Personal information
- Full name: Maksym Danylo Kowal
- Date of birth: June 4, 1991 (age 35)
- Place of birth: Toronto, Ontario, Canada
- Height: 1.82 m (6 ft 0 in)
- Positions: Forward; midfielder;

Youth career
- USC Karpaty
- Erin Mills SC

College career
- Years: Team / Apps / (Gls)
- 2009–2012: Buffalo Bulls / 68 / (8)

Senior career*
- Years: Team / Apps / (Gls)
- 2012: Des Moines Menace / 10 / (1)
- 2013: Toronto Lynx / 11 / (2)
- 2013: Barnstaple Town
- 2013–2014: Tiverton Town
- 2014: Carlton Town / 10 / (1)
- 2015: Widzew Łódź / 0 / (0)
- 2015–2016: Raków Częstochowa / 13 / (2)
- 2016: → Olimpia Zambrów (loan) / 13 / (1)
- 2016–2017: ŁKS Łódź / 25 / (4)
- 2017–2018: Tasman United / 18 / (6)
- 2018: North Wellington AFC / 18 / (23)
- 2018–2019: Canterbury United FC / 14 / (6)
- 2019: Vaughan Azzurri / 14 / (14)
- 2019: FC Ukraine United / 4 / (2)
- 2020: Atlético Ottawa / 3 / (0)
- 2020–2022: Germania Halberstadt / 16 / (1)
- 2022–2023: Greifswalder FC / 27 / (1)
- 2024: Scrosoppi FC / 2 / (0)
- 2024: → Scrosoppi FC B / 1 / (1)
- 2024–2025: Canadian Crusaders (indoor) / 3 / (1)
- 2025: Alliance United FC / 12 / (5)

Managerial career
- 2024: Algoma Thunderbirds (women) (interim)

= Maksym Kowal =

Canadian soccer player (born 1991)

Maksym Danylo Kowal (born June 4, 1991) is a Canadian professional soccer player who plays as a forward.

==Early life==
Kowal was born in Toronto, growing up in nearby Mississauga, Ontario and is of Ukrainian descent. He began playing youth soccer with USC Karpaty, later moving to the Erin Mills Eagles at U14 level.

==Club career==
===College and Semi-pro===
Kowal attended the University at Buffalo beginning in 2009 and played for the soccer team. During his college tenure he played in the USL Premier Development League with Des Moines Menace and Toronto Lynx.

===England===
In 2013, he went abroad to England, first joining non-league club Barnstaple Town F.C. Afterwards, he joined Tiverton Town F.C. He then joined eighth tier Carlton Town F.C.

===Poland===
In 2015, he joined Polish second-tier club Widzew Łódź in the I liga, however, due to procedural reasons with having arrived from a non-professional club, he was unable to be registered to be eligible for league matches. Widzew was relegated at the end of the season and went bankrupt and was relegated to the fifth tier, and subsequently, in July 2015, Kowal joined third-tier club Raków Częstochowa in the II liga. In February 2016, he joined Olimpia Zambrów on a six-month loan.
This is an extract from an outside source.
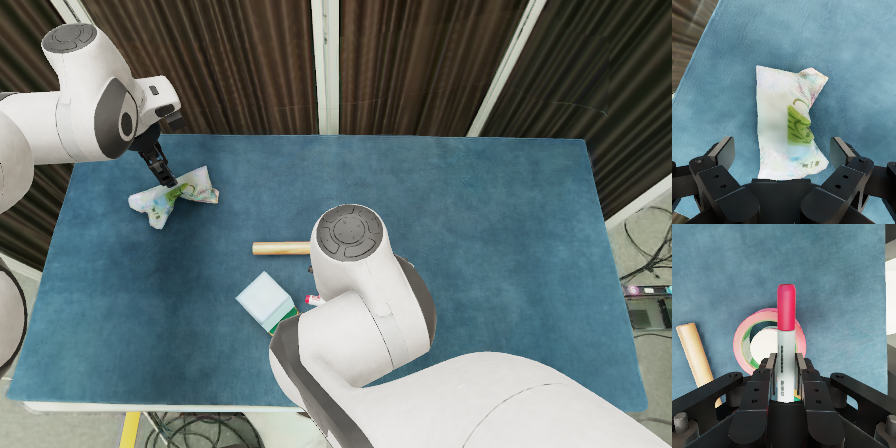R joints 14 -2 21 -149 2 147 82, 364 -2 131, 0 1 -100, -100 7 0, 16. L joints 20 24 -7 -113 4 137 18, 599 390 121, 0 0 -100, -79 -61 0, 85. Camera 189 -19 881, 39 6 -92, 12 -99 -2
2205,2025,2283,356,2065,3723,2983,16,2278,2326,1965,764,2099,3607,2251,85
The following season, he joined ŁKS Łódź helping them win promotion that season.

===New Zealand===
In 2017, he joined ISPS Handa Premiership side Tasman United in the New Zealand first tier, being recommended by a friend who played in the league. In the offseason, he joined North Wellington AFC in New Zealand's second-tier Central Premier League, where he helped lead the team to the league championship and won the Golden Boot as the league's top goalscorer with 23 goals, while also adding another three goals in the 2018 Chatham Cup. He was also named the league player of the year. In September 2018, he then returned to the top tier for the new season, joining Canterbury United.

===Canada===
In 2019, he returned to the North American continent to play in League1 Ontario with Vaughan Azzurri. He featured in the 2019 Canadian Championship against HFX Wanderers FC. In July, he scored a hat trick against Durham United FA in 21 minutes. In his debut season with Vaughan, he finished as the league's top goalscorer, winning the Golden Boot, as well as being named league MVP. In late 2019, he played in the Canadian Soccer League with FC Ukraine United.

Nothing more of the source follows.